Magician Marco Tempest Demonstrates a Portable AR Screen

Magician Marco Tempest demonstrates a portable “magic” augmented reality screen. The system uses a laptop, small projector, a PlayStation Eye camera (presumably with the IR filter popped out?), some IR markers to make the canvas frame corner detection possible, Arduino (?), and openFrameworks-based software developed by Zachary Lieberman. I really love this kind of demo – people on the street (especially kids) intuitively understand what’s going on. This work reminds me a lot of Zack Simpson’s Mine-Control projects, especially with the use of cheap commodity hardware for creating a fun spectacle.

(Via Make)

September 12, 2009 permalink

Binocular Diplopia and the Book of Kells

How did reclusive monks living in the year 700 or 800 AD draw the intricate lines of the Book of Kells, rendered by hand at sub-millimeter resolution (about the same level of detail as the engraving work found on modern money), hundreds of years before optical instruments became available, hundreds of years before the pioneering visual research of Alhazen? According to Cornell paleontologist John Cisne’s theory, their trick was in the detail and pattern: by keeping their eyes unfocused on the picture plane, the monks could superimpose their linework and judge the accuracy against the template using a form of temporary binocular diplopia (sort of like willing yourself to view a stereograph or one of those Magic Eye posters).

That’s amazing.

August 1, 2009 permalink

The Timing of Blinks

Update 11/3/2009: RadioLab did a short piece in October on this phenomenon, even discussing the Mr. Bean test with the Japanese researchers:


From recent research out of Japan: “The results suggest that humans share a mechanism for controlling the timing of blinks that searches for an implicit timing that is appropriate to minimize the chance of losing critical information while viewing a stream of visual events.” In simpler words, the researchers found that audiences watching movies with action sequences have a strong tendency to synchronize their blinking so that they don’t miss anything good.

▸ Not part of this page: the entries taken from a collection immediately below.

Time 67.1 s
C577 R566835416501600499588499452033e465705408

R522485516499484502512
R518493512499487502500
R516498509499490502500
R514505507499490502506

I’m not sure that this is interesting in and of itself, but it’s, um, eye-opening to think that we have our eyes closed for nearly 10% of our waking life. That’s roughly 10 full minutes of every movie lost to blinking. I imagine that editors already take this phenomenon into account, at least to some extent?

Full text available available in the Proceedings of the Royal Society B – Biological Sciences. Thanks, Creative Commons!

(Via NewScientist)

May 27, 2009 permalink

Real Time Object Recognition on a Mobile Device

Real-Time Object Recognition on a Mobile Device. I’ve seen this done for product lookups like books and boxes of cereal at the store, but hadn’t considered the accessibility implications. Not a bad idea, assuming that it produces valid information most of the time. Also seems like it would be limited to objects of a specific scale?